Le paléomagnétisme s'est fortement appuyé sur de nouveaux développements dans le magnétisme des roches, qui, à son tour, a fourni les bases pour de nouvelles applications du magnétisme. Il s'agit, notamment, de biomagnétisme, comme les tissus magnétiques (utilisés comme indicateurs de contrainte dans les roches et les sols), et de magnétisme de l'environnement.
Historique
Dès le XVIIIe siècle, on a remarqué que les aiguilles de boussole étaient déviées près d'affleurements fortement magnétisés. En 1797, Von Humboldt attribue cette aimantation à la foudre (effectivement la foudre magnétise souvent les roches de surface). Les études du XIXe siècle sur la direction de l'aimantation dans les roches ont montré que certaines laves récentes ont été magnétisées parallèlement au champ magnétique terrestre. Au début du XXe siècle, le travail de David, Brunhes et Mercanton a montré que de nombreuses roches ont été magnétisées antiparallèlement au champ. Motonori Matuyama a montré que le champ magnétique de la Terre s'est inversé au milieu du Quaternaire, un renversement maintenant connu comme l'inversion Brunhes-Matuyama.
Le physicien britannique P.M.S. Blackett a donné un élan majeur au paléomagnétisme en inventant un magnétomètre astatique sensible en 1956. Son intention était de tester sa théorie selon laquelle le champ géomagnétique est lié à la rotation de la Terre, une théorie qu'il a finalement rejetée, mais le magnétomètre astatique est devenu l'outil de base du paléomagnétisme et a conduit à un renouveau de la théorie de la dérive des continents. Alfred Wegener a d'abord proposé en 1915 que les continents étaient autrefois réunis et s'étaient depuis écartés. Bien qu'il ait produit une abondance de preuves circonstancielles, sa théorie a rencontré peu d'acceptation pour deux raisons : (1) aucun mécanisme pour la dérive des continents n'était alors connu, et (2) il n'était pas envisagé de moyens de reconstituer les mouvements des continents au cours du temps. Keith Runcorn(en) et Ted Irving(en) ont reconstruit la dérive apparente des pôles pour l'Europe et l'Amérique du Nord. Ces courbes divergent, mais peuvent être réconciliées si l'on suppose que les continents ont été en contact jusqu'à 200 millions d'années. Cela a fourni la première preuve géophysique claire de la dérive des continents. Puis, en 1963, Morley, Vine et Matthews montrèrent que des anomalies magnétiques marines fournissent des preuves de l'expansion océanique.
Champs du paléomagnétisme
Le paléomagnétisme est étudié sur un certain nombre d'échelles :
études sur la variation séculaire, les petits changements de la direction et de l'intensité du champ magnétique de la Terre. Le pôle nord magnétique est en constante évolution par rapport à l'axe de rotation de la Terre. Le magnétisme est un vecteur et donc la variation du champ magnétique est constituée de mesures paléodirectionnelles (la déclinaison magnétique et l'inclinaison magnétique) et de mesures de paléointensité ;
la magnétostratigraphie utilise l'histoire de l'inversion de polarité du champ magnétique de la Terre enregistrée dans les roches pour déterminer l'âge de ces roches. Des inversions ont eu lieu à intervalles irréguliers à travers l'histoire de la Terre. L'âge et le déroulement de ces inversions sont déduits de l'étude des zones d'expansion des fonds océaniques et de la datation des roches volcaniques.

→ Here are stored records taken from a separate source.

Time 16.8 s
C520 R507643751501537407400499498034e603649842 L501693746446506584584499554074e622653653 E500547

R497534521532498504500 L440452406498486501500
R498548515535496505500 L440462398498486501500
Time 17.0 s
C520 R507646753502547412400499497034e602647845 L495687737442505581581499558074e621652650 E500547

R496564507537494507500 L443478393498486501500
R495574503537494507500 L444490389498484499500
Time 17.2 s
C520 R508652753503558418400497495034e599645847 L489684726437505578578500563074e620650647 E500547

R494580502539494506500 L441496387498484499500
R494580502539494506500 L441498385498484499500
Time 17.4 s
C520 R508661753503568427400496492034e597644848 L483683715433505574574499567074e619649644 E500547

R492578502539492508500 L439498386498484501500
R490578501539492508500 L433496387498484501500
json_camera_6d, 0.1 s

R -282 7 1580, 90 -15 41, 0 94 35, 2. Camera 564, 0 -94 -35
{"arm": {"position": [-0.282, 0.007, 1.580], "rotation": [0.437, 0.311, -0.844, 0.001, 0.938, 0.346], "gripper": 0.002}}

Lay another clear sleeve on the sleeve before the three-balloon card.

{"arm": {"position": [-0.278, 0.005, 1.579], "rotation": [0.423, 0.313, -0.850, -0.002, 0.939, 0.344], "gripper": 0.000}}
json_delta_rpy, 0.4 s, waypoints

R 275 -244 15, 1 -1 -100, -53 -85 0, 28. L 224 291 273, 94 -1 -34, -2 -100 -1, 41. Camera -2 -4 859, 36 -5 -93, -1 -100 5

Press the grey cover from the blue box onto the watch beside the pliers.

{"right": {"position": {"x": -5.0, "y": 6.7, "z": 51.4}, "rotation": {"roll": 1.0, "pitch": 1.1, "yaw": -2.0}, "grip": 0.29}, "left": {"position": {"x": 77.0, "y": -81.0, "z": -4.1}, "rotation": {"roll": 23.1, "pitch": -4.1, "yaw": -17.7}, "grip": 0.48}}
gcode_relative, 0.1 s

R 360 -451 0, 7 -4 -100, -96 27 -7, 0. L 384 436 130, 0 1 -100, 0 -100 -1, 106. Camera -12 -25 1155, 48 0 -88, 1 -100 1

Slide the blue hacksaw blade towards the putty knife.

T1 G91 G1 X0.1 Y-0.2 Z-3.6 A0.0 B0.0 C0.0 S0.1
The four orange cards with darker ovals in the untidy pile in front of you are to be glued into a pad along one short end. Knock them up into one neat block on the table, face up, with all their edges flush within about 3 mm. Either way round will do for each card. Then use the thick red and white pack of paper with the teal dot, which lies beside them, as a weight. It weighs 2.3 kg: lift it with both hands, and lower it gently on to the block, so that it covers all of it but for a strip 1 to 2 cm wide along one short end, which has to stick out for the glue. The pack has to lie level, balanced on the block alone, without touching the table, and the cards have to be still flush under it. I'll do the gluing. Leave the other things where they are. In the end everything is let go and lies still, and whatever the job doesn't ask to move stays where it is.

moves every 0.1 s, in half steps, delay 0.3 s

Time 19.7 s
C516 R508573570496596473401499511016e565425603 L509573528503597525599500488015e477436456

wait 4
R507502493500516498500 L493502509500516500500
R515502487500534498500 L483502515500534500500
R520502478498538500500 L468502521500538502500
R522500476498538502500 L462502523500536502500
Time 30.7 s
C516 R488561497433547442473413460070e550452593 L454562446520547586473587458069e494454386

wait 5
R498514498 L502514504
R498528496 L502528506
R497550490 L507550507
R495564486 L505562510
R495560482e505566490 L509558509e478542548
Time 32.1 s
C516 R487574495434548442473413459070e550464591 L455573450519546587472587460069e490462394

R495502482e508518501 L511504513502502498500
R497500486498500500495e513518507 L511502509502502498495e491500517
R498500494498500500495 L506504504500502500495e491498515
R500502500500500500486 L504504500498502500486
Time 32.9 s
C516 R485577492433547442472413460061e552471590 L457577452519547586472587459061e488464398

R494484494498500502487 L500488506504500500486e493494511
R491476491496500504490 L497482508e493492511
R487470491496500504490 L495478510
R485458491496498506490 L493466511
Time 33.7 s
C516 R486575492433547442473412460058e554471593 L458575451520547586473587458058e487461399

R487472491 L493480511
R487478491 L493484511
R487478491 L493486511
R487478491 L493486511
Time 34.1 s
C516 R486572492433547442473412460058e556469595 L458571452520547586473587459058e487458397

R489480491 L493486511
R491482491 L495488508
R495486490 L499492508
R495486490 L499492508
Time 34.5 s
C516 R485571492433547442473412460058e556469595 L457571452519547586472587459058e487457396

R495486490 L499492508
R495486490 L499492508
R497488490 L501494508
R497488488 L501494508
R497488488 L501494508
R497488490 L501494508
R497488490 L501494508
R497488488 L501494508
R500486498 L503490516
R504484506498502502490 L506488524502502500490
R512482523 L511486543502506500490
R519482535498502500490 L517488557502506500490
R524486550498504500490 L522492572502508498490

Les variations séculaires sont un bon outil de datation et de corrélation en archéologie et en volcanologie alors qu’elles constituent à toutes les échelles de temps la base de la compréhension de l’évolution et du fonctionnement de la dynamo terrestre.
Aimantation rémanente
L'étude du paléomagnétisme est possible parce que des minéraux ferrifères tels que la magnétite peuvent enregistrer les orientations passées du champ magnétique de la Terre. Les signatures paléomagnétiques dans les roches peuvent être enregistrées par trois mécanismes différents.
Aimantation thermorémanente
Les minéraux d'oxyde de fer-titane en basalte et autres roches ignées peuvent préserver la direction du champ magnétique de la Terre lorsqu'elles refroidissent à leur température de Curie. La température de Curie de la magnétite, un oxyde de fer du groupe spinelle, est d'environ 580 °C, alors que la plupart des basaltes et des gabbros sont complètement cristallisés à des températures supérieures à 900 °C.
Les grains des minéraux ne sont pas physiquement tournés pour s'aligner avec le champ terrestre, ils peuvent plutôt enregistrer l'orientation de ce champ. Cet enregistrement s'appelle une aimantation thermorémanente (CRT). Parce que des réactions d'oxydation complexes peuvent se produire tant que les roches ignées sont fraîches après cristallisation, les orientations du champ magnétique de la Terre ne sont pas toujours enregistrées avec précision, ni l'enregistrement nécessairement maintenu. Néanmoins, l'enregistrement a été assez bien préservé dans les basaltes de la croûte océanique pour avoir joué un rôle crucial dans le développement des théories de l'expansion des fonds océaniques liées à la tectonique des plaques. Une aimantation thermorémanente peut également être enregistrée dans des fours à poteries, des cheminées, et des bâtiments en pisé brûlés. La discipline fondée sur l'étude de l'aimantation thermorémanente dans les matériaux archéologiques est appelée archéomagnétisme.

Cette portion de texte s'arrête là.